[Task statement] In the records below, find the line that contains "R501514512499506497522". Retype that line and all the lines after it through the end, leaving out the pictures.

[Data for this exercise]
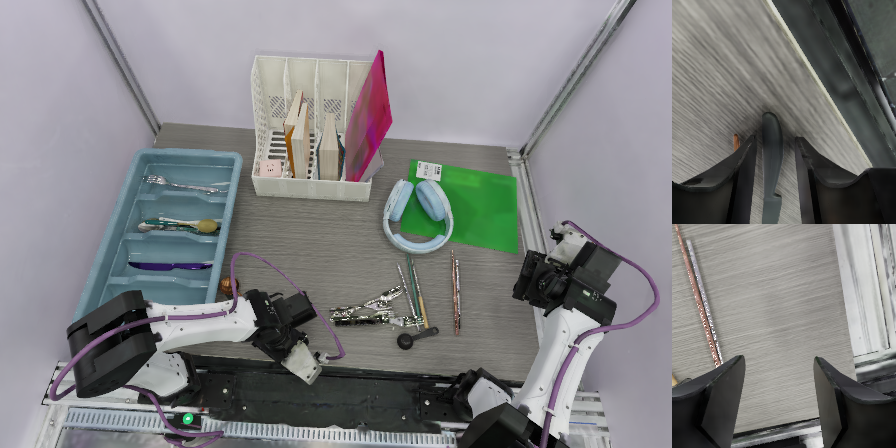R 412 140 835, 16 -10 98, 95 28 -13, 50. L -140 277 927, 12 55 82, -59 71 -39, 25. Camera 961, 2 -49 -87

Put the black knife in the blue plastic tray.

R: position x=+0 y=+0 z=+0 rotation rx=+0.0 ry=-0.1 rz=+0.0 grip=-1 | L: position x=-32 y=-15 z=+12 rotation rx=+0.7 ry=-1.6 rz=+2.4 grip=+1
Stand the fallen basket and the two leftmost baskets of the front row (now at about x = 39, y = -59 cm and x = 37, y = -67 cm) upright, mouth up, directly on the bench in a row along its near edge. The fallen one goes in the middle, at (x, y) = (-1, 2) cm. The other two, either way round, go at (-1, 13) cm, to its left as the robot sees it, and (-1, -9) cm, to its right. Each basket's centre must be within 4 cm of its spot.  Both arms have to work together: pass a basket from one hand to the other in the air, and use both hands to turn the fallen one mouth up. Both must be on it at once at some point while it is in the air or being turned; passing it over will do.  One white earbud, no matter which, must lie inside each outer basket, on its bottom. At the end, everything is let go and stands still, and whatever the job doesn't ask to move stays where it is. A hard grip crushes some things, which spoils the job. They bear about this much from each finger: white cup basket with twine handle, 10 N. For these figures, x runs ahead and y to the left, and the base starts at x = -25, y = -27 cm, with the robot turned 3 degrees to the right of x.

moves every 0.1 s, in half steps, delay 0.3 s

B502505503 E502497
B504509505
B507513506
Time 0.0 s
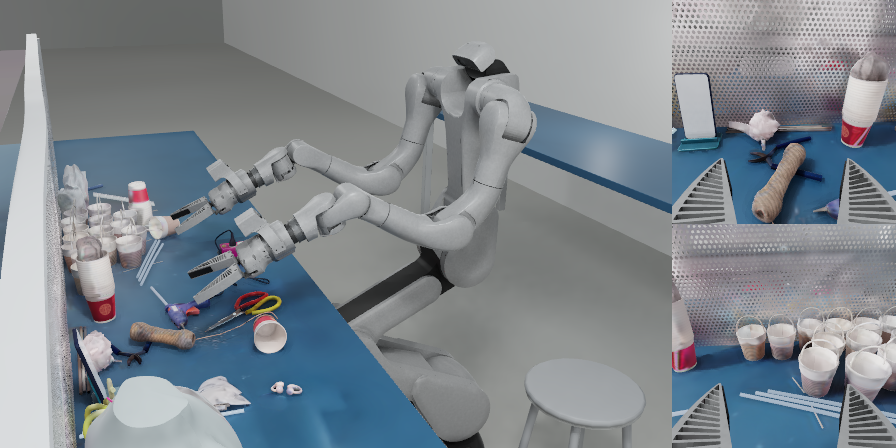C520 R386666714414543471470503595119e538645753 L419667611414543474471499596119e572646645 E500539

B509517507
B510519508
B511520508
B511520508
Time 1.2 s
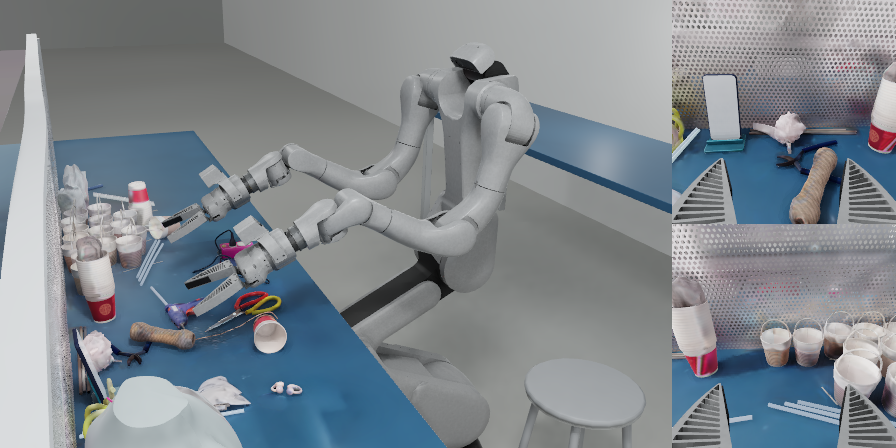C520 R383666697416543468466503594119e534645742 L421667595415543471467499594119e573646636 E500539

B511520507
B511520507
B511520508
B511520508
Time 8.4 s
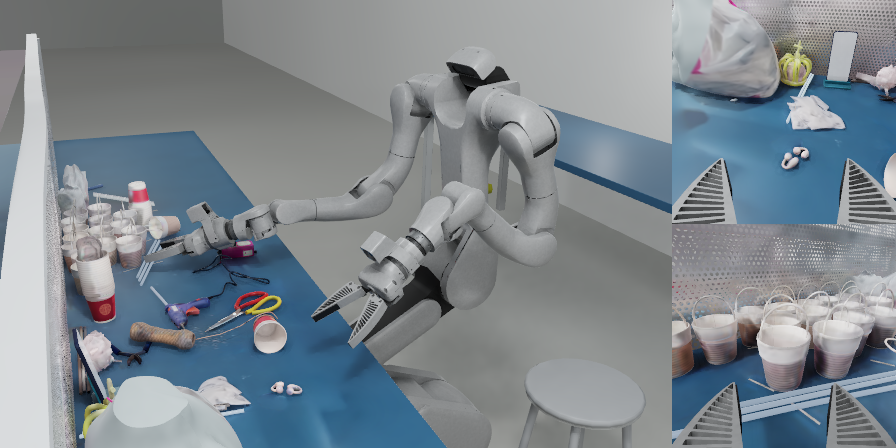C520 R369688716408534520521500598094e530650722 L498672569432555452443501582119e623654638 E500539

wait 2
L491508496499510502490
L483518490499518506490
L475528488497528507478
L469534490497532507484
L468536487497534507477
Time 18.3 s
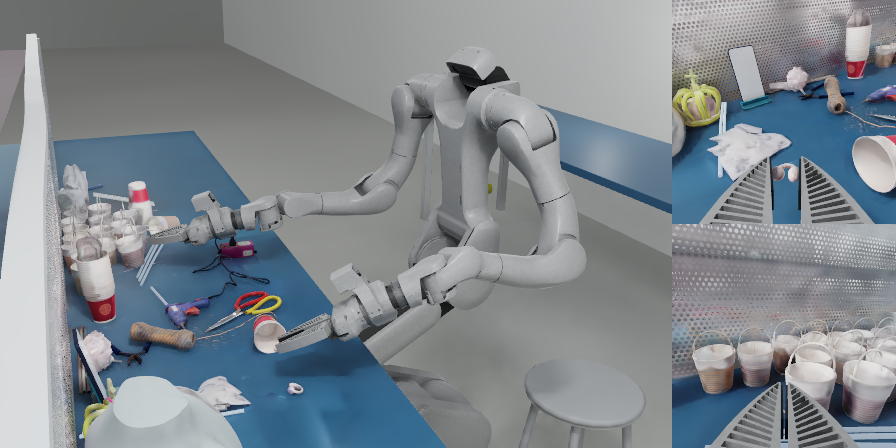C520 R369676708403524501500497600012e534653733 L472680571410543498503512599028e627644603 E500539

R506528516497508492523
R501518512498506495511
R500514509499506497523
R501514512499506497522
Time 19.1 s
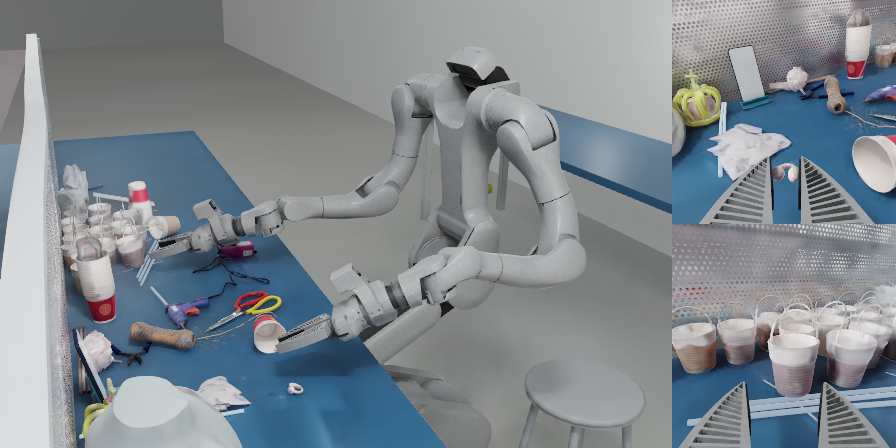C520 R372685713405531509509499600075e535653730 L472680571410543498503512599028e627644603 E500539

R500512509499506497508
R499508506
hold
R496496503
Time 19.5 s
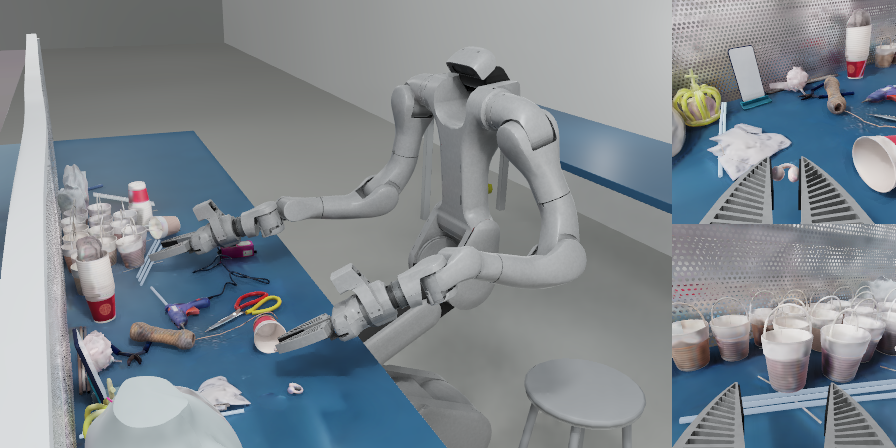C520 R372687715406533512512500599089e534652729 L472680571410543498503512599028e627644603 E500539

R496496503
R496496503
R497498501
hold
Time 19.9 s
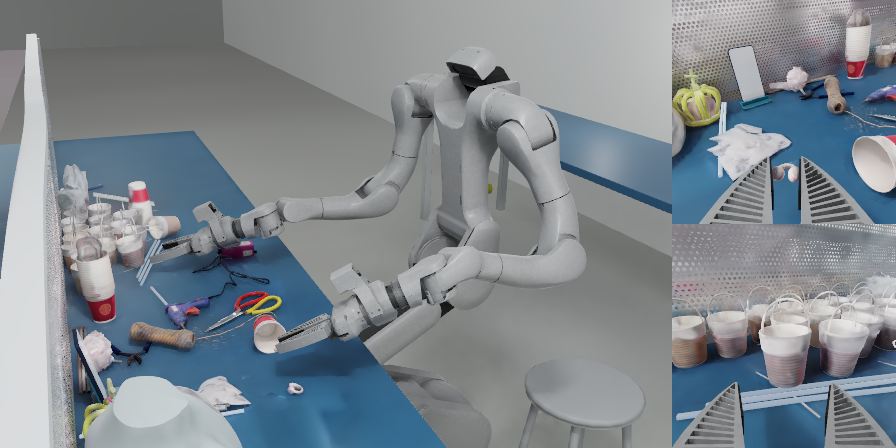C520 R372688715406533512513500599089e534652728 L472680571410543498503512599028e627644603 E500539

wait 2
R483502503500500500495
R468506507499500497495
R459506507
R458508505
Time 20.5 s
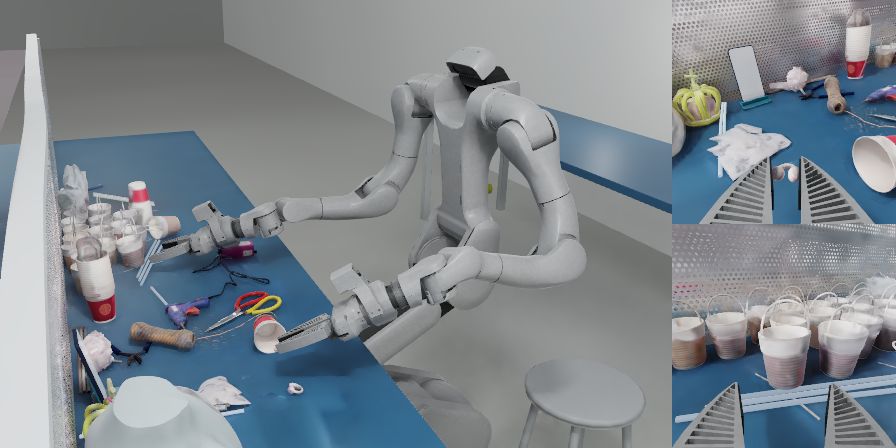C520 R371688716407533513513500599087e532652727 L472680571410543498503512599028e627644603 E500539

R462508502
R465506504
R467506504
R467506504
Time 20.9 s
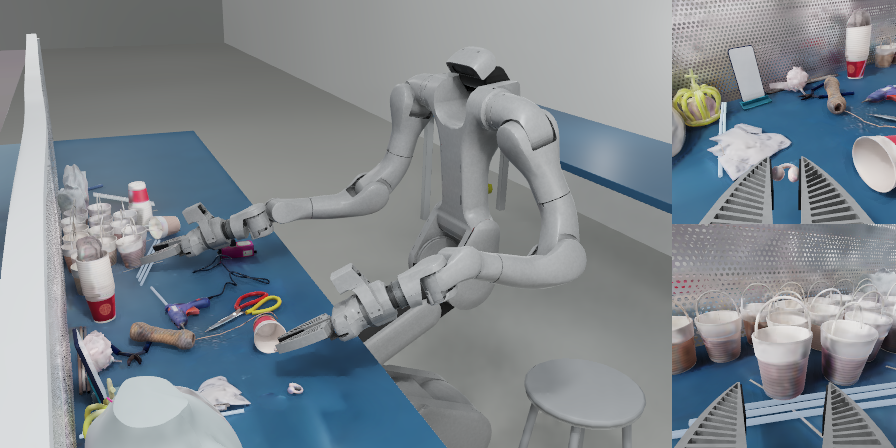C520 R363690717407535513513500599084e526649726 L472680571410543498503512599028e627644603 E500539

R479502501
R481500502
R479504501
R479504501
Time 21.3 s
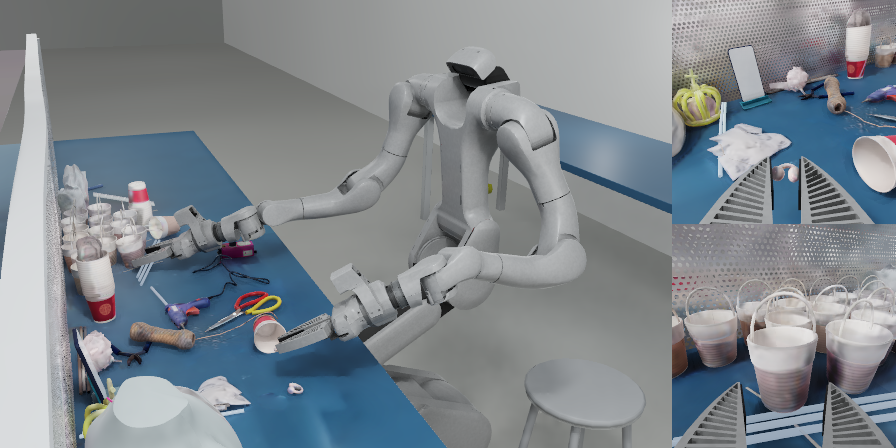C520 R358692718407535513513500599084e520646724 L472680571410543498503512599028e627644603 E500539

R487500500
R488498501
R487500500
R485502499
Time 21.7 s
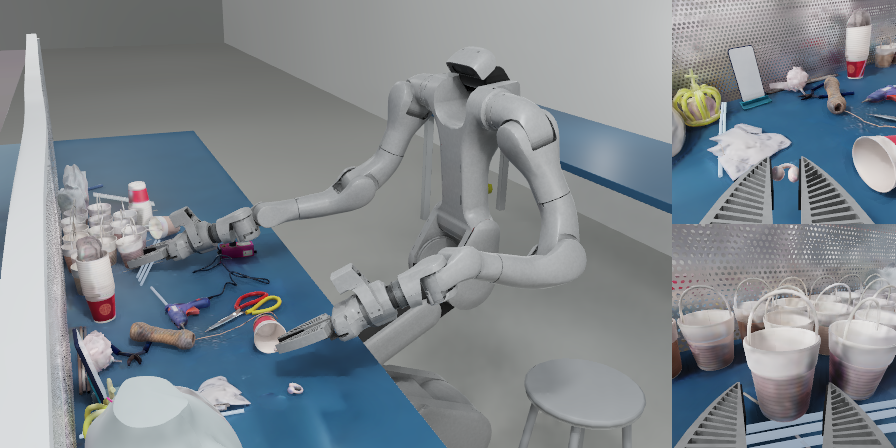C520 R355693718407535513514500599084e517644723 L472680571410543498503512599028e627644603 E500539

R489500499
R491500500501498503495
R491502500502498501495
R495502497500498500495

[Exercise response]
R501514512499506497522
Time 19.1 s
C520 R372685713405531509509499600075e535653730 L472680571410543498503512599028e627644603 E500539

R500512509499506497508
R499508506
hold
R496496503
Time 19.5 s
C520 R372687715406533512512500599089e534652729 L472680571410543498503512599028e627644603 E500539

R496496503
R496496503
R497498501
hold
Time 19.9 s
C520 R372688715406533512513500599089e534652728 L472680571410543498503512599028e627644603 E500539

wait 2
R483502503500500500495
R468506507499500497495
R459506507
R458508505
Time 20.5 s
C520 R371688716407533513513500599087e532652727 L472680571410543498503512599028e627644603 E500539

R462508502
R465506504
R467506504
R467506504
Time 20.9 s
C520 R363690717407535513513500599084e526649726 L472680571410543498503512599028e627644603 E500539

R479502501
R481500502
R479504501
R479504501
Time 21.3 s
C520 R358692718407535513513500599084e520646724 L472680571410543498503512599028e627644603 E500539

R487500500
R488498501
R487500500
R485502499
Time 21.7 s
C520 R355693718407535513514500599084e517644723 L472680571410543498503512599028e627644603 E500539

R489500499
R491500500501498503495
R491502500502498501495
R495502497500498500495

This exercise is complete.